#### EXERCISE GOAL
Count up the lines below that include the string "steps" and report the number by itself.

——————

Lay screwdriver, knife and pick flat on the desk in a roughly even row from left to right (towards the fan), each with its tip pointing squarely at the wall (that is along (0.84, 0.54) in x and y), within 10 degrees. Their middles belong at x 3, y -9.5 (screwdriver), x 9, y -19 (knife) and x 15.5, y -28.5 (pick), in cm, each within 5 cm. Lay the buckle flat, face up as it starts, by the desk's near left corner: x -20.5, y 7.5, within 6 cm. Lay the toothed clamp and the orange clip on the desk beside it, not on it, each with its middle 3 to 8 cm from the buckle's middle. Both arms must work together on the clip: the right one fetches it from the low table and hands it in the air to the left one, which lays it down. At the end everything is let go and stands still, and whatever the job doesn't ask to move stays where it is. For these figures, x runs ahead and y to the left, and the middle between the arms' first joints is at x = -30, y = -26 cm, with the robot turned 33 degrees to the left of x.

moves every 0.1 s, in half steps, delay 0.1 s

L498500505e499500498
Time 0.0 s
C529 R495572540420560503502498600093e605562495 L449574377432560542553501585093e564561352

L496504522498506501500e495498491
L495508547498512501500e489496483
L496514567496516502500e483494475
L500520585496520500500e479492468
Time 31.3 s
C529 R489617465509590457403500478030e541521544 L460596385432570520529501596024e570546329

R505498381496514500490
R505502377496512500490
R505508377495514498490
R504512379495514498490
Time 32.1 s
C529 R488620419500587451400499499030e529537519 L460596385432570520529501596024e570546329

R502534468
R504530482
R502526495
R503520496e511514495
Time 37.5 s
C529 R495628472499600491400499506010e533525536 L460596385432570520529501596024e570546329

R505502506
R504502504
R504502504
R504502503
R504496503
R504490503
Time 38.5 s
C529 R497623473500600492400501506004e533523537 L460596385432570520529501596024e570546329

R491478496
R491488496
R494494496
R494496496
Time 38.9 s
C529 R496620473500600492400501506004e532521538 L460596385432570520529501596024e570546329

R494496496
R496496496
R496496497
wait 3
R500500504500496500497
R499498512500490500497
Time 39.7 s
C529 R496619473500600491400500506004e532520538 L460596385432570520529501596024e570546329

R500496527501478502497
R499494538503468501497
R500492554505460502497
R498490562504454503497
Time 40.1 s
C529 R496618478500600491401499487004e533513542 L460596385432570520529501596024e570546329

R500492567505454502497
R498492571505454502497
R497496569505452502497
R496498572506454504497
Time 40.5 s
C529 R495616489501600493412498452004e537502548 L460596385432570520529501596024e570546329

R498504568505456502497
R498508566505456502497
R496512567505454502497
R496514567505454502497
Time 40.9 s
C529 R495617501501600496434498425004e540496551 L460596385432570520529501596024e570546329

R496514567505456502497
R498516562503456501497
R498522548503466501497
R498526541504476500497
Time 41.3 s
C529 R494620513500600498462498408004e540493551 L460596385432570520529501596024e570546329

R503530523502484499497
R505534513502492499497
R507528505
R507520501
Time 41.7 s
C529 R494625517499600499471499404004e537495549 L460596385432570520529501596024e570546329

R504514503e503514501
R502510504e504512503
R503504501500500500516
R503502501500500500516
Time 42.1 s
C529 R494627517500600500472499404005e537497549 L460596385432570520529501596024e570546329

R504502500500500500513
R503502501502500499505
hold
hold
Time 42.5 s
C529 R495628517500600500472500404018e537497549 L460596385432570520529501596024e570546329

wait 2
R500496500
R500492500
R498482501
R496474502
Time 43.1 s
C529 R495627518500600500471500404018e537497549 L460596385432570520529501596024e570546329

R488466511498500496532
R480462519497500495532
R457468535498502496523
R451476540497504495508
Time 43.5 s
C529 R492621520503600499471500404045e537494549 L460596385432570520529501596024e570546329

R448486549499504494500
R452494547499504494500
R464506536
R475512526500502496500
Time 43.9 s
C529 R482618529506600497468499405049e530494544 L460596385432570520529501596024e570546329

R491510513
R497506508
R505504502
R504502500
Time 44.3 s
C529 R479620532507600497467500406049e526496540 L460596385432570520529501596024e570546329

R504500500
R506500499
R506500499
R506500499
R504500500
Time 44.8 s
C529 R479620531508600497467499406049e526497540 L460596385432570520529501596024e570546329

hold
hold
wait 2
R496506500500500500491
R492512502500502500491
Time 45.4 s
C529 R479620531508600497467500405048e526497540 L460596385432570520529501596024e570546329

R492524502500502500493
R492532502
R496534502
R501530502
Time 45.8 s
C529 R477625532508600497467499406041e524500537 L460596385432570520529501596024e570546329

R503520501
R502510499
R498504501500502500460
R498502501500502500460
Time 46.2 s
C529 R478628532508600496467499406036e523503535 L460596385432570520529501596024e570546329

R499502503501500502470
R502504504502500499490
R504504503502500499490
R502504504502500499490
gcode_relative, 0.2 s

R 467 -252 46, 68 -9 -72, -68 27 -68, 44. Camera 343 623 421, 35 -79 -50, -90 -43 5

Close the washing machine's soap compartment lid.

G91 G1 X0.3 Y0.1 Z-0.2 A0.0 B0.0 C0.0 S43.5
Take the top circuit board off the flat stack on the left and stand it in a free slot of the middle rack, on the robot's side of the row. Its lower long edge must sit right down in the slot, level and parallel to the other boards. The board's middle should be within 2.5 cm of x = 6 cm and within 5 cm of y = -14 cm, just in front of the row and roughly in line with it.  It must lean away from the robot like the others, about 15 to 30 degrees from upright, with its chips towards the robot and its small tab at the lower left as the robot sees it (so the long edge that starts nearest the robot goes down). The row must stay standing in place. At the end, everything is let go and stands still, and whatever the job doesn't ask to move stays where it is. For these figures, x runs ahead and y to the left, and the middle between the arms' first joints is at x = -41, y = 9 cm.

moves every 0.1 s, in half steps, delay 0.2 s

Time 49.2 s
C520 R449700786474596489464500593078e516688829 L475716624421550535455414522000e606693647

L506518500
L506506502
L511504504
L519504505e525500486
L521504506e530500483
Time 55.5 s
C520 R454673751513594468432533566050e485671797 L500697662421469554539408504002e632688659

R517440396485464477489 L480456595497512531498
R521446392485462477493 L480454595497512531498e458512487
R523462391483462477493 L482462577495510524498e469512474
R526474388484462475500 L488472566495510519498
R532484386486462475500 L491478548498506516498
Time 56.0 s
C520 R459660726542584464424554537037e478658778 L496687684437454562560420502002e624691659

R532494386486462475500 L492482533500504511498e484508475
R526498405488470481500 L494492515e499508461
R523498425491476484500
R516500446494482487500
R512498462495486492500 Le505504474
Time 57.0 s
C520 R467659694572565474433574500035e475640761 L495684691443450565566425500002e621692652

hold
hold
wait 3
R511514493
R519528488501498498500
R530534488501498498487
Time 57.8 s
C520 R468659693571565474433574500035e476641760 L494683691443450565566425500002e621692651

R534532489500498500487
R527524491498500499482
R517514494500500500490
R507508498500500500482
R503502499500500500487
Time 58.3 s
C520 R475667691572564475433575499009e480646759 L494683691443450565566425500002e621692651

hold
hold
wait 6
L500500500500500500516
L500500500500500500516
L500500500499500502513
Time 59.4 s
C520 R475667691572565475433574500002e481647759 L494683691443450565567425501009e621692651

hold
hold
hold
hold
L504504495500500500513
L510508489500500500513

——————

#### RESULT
2